Some configuration options may further restrict the allowed values of a given type. For example, an option may be defined to have number
values but only accept unsigned integers, so 1.0
would be invalid for this option, even though 1.0
is a number
.
As a Sail user, you usually care about the string representation of the value. This leads to the following section, which shows how to set configuration options via environment variables.
Environment Variables
You can set configuration options via environment variables when running the Sail CLI or using the PySail library.
To map a configuration key to an environment variable, use the following steps:
- Convert letters in the key to uppercase. Keep digits and underscores (
_
) unchanged. - Replace
.
in the key with two underscores (__
) to separate hierarchy levels. - Prefix the key with
SAIL_
.
To specify a configuration value, use its string representation that follows TOML syntax, while the quotes around string values can be omitted.
INFO
The quotes around string values are useful to avoid ambiguity with value types. For example, "1.0"
is parsed as a string
, while 1.0
is parsed as a number
, so you must use quotes to distinguish between the two.
You can set one configuration option at a time or a group of configuration options using the TOML inline table syntax. When setting a group of options, the "key" is a common prefix for all the individual keys.
Here are some examples of setting configuration options via environment variables.
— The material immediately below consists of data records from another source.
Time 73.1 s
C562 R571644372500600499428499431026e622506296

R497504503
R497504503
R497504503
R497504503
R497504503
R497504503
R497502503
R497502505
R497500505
The examples are shown in a shell script.
# Set `mode` to "local".
# The quotes (`""`) are part of the shell syntax and are not seen by Sail.
export SAIL_MODE="local"
# Set `mode` to "local" using a quoted string.
# The outer quotes (`''`) are part of the shell syntax and are not seen by Sail.
# The inner quotes (`""`) are part of the string representation of the
# configuration value and are seen by Sail.
export SAIL_MODE='"local"'
# Set `cluster.worker_task_slots` to 16.
# The quotes (`""`) are part of the shell syntax and are not seen by Sail.
export SAIL_CLUSTER__WORKER_TASK_SLOTS="16"
# Set multiple configuration options at once.
# The quotes (`''`) are part of the shell syntax and are not seen by Sail.
export SAIL_CLUSTER='{ worker_task_slots = 16, worker_max_count = 2 }'